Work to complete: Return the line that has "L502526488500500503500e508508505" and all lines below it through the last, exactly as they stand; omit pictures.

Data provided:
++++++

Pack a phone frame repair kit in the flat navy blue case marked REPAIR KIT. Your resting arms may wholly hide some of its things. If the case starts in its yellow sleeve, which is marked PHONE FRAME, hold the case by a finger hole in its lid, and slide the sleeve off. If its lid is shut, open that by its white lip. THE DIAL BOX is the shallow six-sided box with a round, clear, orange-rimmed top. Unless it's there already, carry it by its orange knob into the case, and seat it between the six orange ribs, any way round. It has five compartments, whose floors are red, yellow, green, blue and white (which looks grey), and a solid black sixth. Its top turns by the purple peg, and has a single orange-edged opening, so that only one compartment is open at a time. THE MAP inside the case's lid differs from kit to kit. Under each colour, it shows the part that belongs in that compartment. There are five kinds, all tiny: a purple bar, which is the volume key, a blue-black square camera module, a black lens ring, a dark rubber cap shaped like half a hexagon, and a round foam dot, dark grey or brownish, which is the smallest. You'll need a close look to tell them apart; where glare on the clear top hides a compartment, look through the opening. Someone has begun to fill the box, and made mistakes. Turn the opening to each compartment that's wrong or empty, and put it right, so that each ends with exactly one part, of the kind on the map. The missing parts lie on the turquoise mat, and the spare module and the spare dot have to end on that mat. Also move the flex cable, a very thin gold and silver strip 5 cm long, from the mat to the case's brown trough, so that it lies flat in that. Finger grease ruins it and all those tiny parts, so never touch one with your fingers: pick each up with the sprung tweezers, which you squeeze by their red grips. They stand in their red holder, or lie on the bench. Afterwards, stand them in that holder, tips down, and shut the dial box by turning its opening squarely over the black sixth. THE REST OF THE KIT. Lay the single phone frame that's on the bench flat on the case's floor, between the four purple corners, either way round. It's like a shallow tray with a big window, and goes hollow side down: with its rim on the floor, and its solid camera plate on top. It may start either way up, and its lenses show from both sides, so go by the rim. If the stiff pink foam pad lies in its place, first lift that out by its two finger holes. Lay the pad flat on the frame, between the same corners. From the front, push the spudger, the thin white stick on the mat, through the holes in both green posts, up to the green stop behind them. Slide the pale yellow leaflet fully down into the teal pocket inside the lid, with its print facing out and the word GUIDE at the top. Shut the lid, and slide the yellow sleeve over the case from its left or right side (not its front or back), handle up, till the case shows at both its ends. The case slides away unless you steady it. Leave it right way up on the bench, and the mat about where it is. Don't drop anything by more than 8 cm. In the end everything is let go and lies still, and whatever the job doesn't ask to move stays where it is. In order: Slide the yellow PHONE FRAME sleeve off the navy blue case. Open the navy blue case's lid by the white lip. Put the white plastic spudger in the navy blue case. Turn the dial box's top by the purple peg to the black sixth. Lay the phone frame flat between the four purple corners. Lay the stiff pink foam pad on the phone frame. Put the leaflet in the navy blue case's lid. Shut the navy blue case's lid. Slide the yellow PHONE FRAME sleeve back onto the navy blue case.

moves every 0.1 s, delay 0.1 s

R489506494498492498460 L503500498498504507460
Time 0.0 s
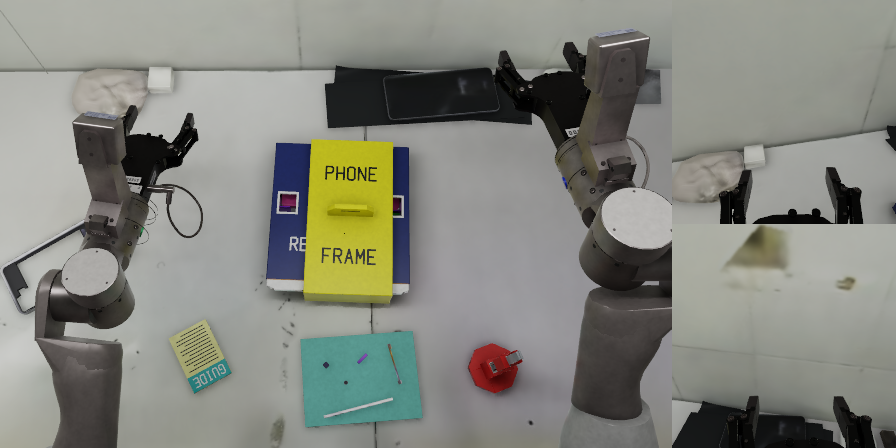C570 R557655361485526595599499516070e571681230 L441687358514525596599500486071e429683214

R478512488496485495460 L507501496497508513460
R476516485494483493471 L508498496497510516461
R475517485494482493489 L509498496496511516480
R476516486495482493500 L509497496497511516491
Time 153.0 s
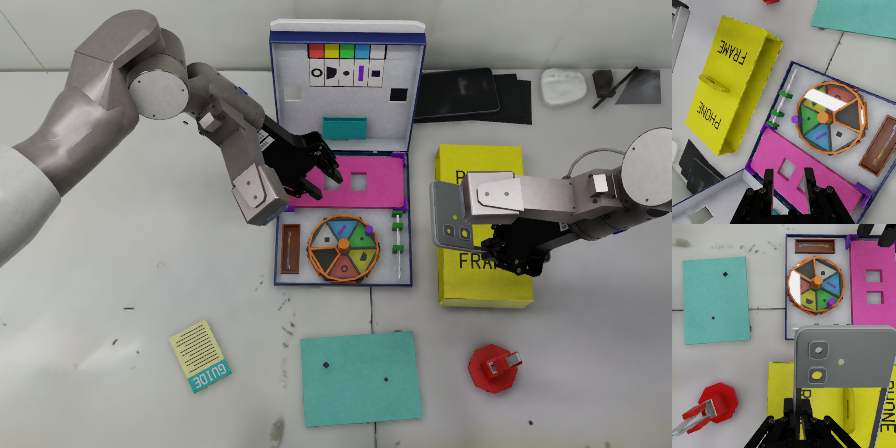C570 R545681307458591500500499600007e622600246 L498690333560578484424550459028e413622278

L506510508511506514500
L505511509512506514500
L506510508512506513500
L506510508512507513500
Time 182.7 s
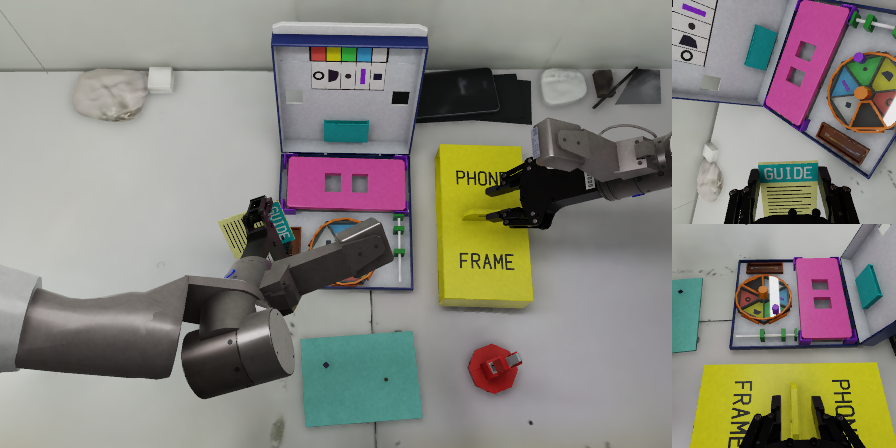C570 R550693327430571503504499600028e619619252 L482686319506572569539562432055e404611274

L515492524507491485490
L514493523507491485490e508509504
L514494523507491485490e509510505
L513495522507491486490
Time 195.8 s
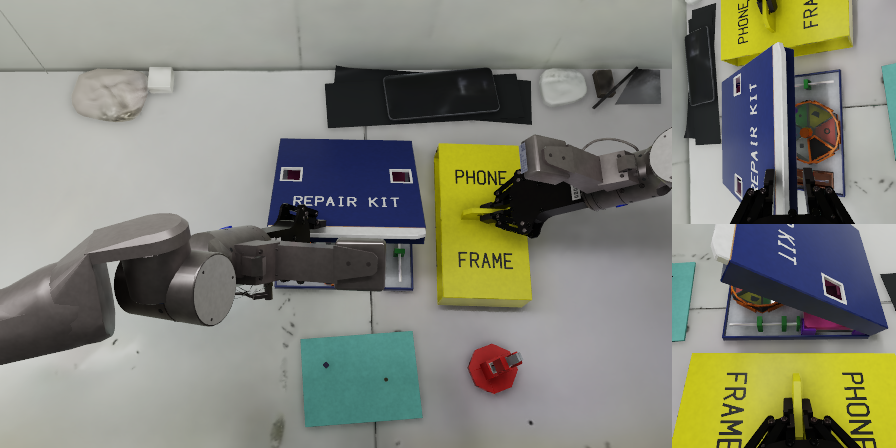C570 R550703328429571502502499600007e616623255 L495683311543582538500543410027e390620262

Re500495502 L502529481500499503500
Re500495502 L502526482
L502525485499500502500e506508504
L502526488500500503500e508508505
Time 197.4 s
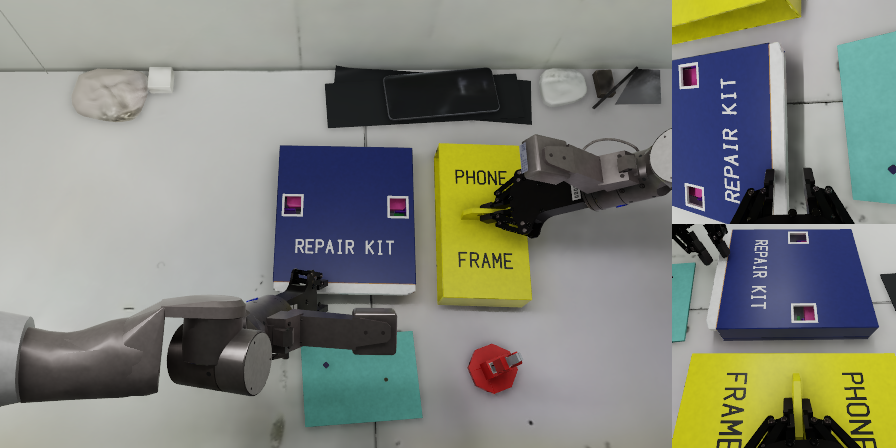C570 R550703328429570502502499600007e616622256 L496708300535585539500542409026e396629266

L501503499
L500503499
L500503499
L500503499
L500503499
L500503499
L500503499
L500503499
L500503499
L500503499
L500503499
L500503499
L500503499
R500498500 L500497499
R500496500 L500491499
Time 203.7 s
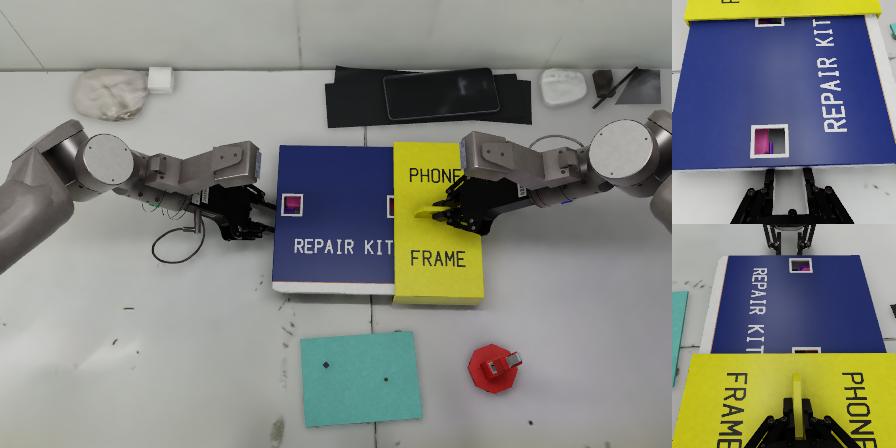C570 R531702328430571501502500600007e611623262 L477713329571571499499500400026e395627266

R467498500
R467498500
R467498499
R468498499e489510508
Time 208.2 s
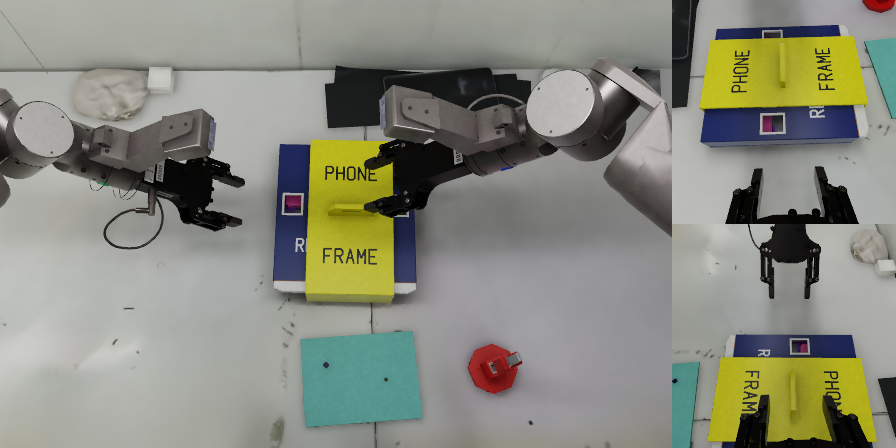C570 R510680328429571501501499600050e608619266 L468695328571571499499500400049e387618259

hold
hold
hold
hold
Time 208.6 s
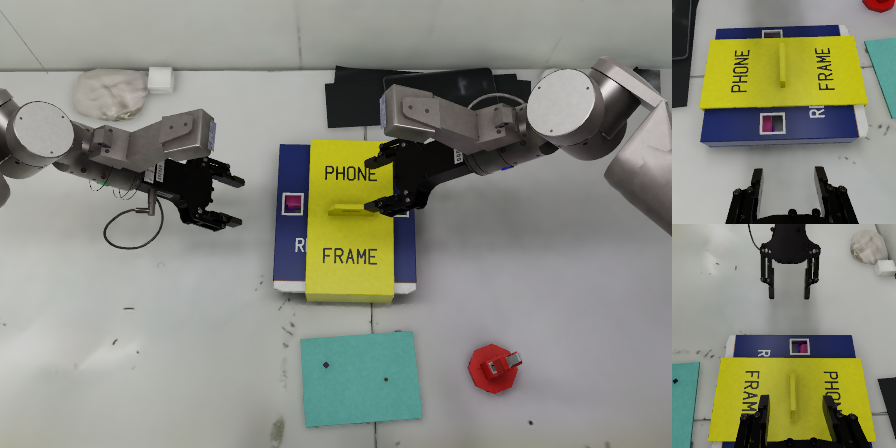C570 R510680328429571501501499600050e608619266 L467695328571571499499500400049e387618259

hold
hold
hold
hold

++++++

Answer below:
L502526488500500503500e508508505
Time 197.4 s
C570 R550703328429570502502499600007e616622256 L496708300535585539500542409026e396629266

L501503499
L500503499
L500503499
L500503499
L500503499
L500503499
L500503499
L500503499
L500503499
L500503499
L500503499
L500503499
L500503499
R500498500 L500497499
R500496500 L500491499
Time 203.7 s
C570 R531702328430571501502500600007e611623262 L477713329571571499499500400026e395627266

R467498500
R467498500
R467498499
R468498499e489510508
Time 208.2 s
C570 R510680328429571501501499600050e608619266 L468695328571571499499500400049e387618259

hold
hold
hold
hold
Time 208.6 s
C570 R510680328429571501501499600050e608619266 L467695328571571499499500400049e387618259

hold
hold
hold
hold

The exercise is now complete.